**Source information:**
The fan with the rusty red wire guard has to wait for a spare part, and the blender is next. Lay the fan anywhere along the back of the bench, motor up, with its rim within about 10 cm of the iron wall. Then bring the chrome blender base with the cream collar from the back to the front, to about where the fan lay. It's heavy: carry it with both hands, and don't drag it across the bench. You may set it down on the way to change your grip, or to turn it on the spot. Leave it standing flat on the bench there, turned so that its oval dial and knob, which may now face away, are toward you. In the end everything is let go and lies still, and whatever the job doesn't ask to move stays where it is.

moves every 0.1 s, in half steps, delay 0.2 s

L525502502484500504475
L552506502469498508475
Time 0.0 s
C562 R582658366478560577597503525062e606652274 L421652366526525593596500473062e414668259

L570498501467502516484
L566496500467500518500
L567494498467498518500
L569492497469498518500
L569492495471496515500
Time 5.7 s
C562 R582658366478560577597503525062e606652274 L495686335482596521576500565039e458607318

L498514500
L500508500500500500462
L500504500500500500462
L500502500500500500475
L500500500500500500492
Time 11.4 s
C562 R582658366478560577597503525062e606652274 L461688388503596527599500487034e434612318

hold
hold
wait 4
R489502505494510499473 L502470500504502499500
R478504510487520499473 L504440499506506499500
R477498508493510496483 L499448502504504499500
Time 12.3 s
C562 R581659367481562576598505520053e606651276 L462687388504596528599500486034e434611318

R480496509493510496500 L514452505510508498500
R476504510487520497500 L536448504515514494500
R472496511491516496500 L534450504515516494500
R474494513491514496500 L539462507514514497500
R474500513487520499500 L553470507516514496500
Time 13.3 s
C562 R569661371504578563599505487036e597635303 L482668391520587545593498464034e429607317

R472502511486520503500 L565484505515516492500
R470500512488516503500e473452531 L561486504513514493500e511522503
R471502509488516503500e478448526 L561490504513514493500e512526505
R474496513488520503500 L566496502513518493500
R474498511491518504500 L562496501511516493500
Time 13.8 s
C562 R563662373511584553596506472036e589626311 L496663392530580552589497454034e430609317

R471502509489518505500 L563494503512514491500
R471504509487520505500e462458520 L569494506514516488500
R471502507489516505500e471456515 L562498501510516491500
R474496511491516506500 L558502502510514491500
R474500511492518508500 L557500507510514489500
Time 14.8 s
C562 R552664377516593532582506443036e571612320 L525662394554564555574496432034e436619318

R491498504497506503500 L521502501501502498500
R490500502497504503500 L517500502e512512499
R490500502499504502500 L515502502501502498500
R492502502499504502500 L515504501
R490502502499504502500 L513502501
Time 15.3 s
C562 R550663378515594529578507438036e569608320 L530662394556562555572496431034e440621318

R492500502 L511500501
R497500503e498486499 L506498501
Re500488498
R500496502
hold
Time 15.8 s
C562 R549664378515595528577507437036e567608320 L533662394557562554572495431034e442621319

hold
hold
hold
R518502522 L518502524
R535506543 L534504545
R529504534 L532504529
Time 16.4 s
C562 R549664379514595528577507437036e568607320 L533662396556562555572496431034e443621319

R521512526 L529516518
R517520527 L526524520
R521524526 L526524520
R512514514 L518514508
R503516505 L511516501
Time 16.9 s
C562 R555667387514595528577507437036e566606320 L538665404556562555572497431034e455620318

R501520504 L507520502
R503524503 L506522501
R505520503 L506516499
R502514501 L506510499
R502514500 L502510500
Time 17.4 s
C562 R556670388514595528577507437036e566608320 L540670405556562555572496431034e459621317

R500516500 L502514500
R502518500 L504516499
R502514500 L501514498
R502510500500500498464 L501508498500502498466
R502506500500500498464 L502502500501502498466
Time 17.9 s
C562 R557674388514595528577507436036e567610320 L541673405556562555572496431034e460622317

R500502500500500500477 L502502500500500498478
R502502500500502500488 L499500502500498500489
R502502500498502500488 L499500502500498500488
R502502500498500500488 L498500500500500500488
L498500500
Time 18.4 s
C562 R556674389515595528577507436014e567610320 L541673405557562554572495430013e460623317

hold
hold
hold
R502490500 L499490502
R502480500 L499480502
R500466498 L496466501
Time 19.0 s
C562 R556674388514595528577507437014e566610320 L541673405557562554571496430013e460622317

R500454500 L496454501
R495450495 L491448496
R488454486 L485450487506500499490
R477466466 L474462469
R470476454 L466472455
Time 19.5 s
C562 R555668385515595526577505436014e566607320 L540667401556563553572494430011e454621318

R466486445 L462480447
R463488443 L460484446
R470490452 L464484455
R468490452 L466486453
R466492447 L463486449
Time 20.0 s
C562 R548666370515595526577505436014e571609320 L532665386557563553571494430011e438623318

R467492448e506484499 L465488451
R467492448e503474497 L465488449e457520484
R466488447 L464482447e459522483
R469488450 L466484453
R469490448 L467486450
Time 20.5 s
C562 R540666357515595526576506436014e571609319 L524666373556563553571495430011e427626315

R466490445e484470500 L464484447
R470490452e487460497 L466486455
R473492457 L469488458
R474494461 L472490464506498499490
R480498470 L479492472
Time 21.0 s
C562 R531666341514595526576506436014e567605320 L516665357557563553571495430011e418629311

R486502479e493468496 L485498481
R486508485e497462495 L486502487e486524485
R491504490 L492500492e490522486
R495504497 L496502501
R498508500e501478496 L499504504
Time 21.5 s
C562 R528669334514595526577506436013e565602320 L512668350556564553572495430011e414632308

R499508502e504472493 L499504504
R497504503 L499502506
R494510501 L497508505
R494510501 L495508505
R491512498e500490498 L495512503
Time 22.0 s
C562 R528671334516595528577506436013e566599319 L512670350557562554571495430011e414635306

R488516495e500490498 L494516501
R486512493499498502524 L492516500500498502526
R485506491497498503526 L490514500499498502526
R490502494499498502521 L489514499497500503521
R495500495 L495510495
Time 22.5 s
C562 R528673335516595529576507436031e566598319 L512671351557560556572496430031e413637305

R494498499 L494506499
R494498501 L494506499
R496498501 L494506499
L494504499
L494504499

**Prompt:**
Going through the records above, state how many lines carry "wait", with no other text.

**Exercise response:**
2